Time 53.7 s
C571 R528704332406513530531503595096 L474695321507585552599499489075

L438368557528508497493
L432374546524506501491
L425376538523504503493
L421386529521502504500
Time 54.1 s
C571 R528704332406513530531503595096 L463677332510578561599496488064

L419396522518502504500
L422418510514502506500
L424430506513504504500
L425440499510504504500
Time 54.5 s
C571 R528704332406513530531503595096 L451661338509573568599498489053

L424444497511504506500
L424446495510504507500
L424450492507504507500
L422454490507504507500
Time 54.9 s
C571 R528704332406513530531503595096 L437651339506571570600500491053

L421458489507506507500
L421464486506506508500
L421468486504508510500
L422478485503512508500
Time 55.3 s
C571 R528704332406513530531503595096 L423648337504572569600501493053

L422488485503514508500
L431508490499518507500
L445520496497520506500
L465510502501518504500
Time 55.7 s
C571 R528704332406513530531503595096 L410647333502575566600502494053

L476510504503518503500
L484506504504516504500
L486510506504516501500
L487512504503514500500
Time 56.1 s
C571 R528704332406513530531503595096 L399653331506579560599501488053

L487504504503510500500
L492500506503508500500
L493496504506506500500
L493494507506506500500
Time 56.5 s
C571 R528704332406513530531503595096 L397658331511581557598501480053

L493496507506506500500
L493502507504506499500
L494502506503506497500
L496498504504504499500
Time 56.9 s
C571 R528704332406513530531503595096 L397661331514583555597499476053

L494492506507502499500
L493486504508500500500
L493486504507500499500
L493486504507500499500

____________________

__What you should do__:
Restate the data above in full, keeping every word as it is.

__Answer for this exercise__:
Time 53.7 s
C571 R528704332406513530531503595096 L474695321507585552599499489075

L438368557528508497493
L432374546524506501491
L425376538523504503493
L421386529521502504500
Time 54.1 s
C571 R528704332406513530531503595096 L463677332510578561599496488064

L419396522518502504500
L422418510514502506500
L424430506513504504500
L425440499510504504500
Time 54.5 s
C571 R528704332406513530531503595096 L451661338509573568599498489053

L424444497511504506500
L424446495510504507500
L424450492507504507500
L422454490507504507500
Time 54.9 s
C571 R528704332406513530531503595096 L437651339506571570600500491053

L421458489507506507500
L421464486506506508500
L421468486504508510500
L422478485503512508500
Time 55.3 s
C571 R528704332406513530531503595096 L423648337504572569600501493053

L422488485503514508500
L431508490499518507500
L445520496497520506500
L465510502501518504500
Time 55.7 s
C571 R528704332406513530531503595096 L410647333502575566600502494053

L476510504503518503500
L484506504504516504500
L486510506504516501500
L487512504503514500500
Time 56.1 s
C571 R528704332406513530531503595096 L399653331506579560599501488053

L487504504503510500500
L492500506503508500500
L493496504506506500500
L493494507506506500500
Time 56.5 s
C571 R528704332406513530531503595096 L397658331511581557598501480053

L493496507506506500500
L493502507504506499500
L494502506503506497500
L496498504504504499500
Time 56.9 s
C571 R528704332406513530531503595096 L397661331514583555597499476053

L494492506507502499500
L493486504508500500500
L493486504507500499500
L493486504507500499500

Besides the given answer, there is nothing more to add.